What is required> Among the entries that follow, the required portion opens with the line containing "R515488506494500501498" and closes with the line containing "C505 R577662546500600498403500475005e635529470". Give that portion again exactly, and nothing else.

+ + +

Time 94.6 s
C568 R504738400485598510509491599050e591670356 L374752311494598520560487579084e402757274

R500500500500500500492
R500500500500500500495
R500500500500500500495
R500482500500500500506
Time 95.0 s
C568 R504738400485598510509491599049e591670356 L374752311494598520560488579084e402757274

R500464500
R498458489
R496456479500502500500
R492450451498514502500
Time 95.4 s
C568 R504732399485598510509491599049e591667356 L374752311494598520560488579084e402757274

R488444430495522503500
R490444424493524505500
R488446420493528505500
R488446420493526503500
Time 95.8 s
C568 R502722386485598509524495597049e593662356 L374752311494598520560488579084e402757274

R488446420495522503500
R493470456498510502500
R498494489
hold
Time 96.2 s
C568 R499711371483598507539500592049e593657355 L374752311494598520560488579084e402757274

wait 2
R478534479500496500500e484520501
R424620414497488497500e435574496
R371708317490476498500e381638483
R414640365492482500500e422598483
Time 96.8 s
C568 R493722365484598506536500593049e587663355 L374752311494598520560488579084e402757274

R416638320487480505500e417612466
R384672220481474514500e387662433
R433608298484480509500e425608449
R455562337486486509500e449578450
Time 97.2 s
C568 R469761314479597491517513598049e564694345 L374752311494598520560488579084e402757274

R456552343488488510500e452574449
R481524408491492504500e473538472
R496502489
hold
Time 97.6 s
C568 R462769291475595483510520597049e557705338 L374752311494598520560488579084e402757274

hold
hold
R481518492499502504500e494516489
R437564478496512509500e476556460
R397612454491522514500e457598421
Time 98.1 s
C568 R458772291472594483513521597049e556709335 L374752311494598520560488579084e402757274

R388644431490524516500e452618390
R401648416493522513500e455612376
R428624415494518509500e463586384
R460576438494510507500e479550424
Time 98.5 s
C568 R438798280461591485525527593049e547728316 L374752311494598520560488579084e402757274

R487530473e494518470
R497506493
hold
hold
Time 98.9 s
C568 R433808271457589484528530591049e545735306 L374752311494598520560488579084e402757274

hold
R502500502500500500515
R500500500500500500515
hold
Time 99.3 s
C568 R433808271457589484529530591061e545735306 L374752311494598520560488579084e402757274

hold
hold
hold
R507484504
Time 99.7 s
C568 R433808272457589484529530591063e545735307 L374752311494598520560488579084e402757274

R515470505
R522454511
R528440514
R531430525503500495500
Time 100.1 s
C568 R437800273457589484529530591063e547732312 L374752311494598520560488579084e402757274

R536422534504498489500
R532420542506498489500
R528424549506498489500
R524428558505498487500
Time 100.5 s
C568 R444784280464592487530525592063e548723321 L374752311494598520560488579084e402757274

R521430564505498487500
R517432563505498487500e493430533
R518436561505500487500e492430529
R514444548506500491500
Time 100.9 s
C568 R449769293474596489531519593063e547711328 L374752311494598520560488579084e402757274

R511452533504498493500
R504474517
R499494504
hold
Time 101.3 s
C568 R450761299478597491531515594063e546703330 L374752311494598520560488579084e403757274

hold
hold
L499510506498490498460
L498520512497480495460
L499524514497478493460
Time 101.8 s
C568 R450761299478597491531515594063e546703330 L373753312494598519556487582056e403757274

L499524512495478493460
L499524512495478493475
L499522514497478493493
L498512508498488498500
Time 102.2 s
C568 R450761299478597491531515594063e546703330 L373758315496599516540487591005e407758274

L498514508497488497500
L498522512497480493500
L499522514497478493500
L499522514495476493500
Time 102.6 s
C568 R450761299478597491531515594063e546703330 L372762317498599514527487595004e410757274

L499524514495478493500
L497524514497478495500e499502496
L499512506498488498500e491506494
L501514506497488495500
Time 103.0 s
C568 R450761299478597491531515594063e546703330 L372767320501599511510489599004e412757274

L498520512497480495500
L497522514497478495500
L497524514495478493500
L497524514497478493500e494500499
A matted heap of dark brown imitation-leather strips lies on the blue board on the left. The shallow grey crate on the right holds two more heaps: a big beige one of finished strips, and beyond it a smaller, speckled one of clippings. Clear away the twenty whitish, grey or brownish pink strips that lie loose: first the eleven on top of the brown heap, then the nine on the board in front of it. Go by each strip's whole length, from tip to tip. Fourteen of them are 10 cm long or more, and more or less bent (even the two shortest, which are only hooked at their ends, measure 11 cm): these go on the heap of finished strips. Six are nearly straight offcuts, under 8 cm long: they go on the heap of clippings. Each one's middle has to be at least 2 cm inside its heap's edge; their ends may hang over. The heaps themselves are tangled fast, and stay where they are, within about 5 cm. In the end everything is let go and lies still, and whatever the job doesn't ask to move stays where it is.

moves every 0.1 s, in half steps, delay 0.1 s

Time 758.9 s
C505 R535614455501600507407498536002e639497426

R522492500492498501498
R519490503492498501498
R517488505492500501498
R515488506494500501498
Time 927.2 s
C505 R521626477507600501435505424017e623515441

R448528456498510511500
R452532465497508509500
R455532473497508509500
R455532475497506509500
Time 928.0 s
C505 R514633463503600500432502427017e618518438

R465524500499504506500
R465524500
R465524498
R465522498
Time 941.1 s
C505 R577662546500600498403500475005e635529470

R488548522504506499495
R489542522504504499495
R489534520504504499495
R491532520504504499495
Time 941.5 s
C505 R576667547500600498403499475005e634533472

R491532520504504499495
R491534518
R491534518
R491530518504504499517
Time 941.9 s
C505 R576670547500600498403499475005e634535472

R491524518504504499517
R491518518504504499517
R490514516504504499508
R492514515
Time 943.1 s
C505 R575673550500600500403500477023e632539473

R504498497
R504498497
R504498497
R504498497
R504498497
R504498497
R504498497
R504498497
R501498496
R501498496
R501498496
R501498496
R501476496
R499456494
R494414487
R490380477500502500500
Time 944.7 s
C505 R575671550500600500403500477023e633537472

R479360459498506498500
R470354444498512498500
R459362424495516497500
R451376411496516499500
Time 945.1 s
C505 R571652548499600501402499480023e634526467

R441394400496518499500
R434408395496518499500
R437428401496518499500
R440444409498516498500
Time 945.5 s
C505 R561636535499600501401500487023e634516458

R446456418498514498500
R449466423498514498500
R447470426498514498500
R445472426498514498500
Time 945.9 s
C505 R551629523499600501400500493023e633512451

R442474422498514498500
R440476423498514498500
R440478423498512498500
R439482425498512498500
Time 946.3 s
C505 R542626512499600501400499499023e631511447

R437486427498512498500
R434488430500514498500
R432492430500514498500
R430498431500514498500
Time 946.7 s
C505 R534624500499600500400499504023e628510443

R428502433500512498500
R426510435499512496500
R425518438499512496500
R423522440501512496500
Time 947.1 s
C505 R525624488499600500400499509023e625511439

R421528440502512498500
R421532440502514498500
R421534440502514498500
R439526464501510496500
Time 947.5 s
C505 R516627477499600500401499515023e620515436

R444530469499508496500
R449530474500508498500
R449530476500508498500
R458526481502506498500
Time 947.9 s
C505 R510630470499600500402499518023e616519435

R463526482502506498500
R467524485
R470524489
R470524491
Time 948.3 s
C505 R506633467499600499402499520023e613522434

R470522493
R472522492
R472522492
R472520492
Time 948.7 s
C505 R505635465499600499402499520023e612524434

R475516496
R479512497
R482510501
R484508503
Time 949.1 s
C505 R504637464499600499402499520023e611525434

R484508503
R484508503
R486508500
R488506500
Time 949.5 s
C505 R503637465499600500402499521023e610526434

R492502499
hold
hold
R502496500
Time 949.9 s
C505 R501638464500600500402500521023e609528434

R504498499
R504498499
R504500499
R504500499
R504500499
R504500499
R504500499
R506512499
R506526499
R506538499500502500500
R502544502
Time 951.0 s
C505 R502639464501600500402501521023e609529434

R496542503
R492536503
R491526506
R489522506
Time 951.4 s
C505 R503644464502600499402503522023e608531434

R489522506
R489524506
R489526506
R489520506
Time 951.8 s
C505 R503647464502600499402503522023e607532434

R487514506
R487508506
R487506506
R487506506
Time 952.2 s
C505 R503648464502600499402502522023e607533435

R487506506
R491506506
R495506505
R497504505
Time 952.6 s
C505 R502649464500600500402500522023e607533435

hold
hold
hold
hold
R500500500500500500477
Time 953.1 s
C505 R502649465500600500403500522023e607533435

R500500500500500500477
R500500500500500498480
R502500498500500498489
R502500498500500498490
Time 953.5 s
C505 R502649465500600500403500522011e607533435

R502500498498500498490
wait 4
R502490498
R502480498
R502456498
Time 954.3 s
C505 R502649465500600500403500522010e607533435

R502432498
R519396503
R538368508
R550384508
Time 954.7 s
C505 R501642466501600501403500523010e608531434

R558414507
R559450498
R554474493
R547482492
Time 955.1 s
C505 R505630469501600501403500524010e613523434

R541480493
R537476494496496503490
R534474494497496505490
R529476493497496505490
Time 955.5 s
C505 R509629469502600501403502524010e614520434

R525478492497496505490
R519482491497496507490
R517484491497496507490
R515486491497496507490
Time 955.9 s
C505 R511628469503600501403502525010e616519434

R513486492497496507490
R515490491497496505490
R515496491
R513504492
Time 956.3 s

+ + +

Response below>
R515488506494500501498
Time 927.2 s
C505 R521626477507600501435505424017e623515441

R448528456498510511500
R452532465497508509500
R455532473497508509500
R455532475497506509500
Time 928.0 s
C505 R514633463503600500432502427017e618518438

R465524500499504506500
R465524500
R465524498
R465522498
Time 941.1 s
C505 R577662546500600498403500475005e635529470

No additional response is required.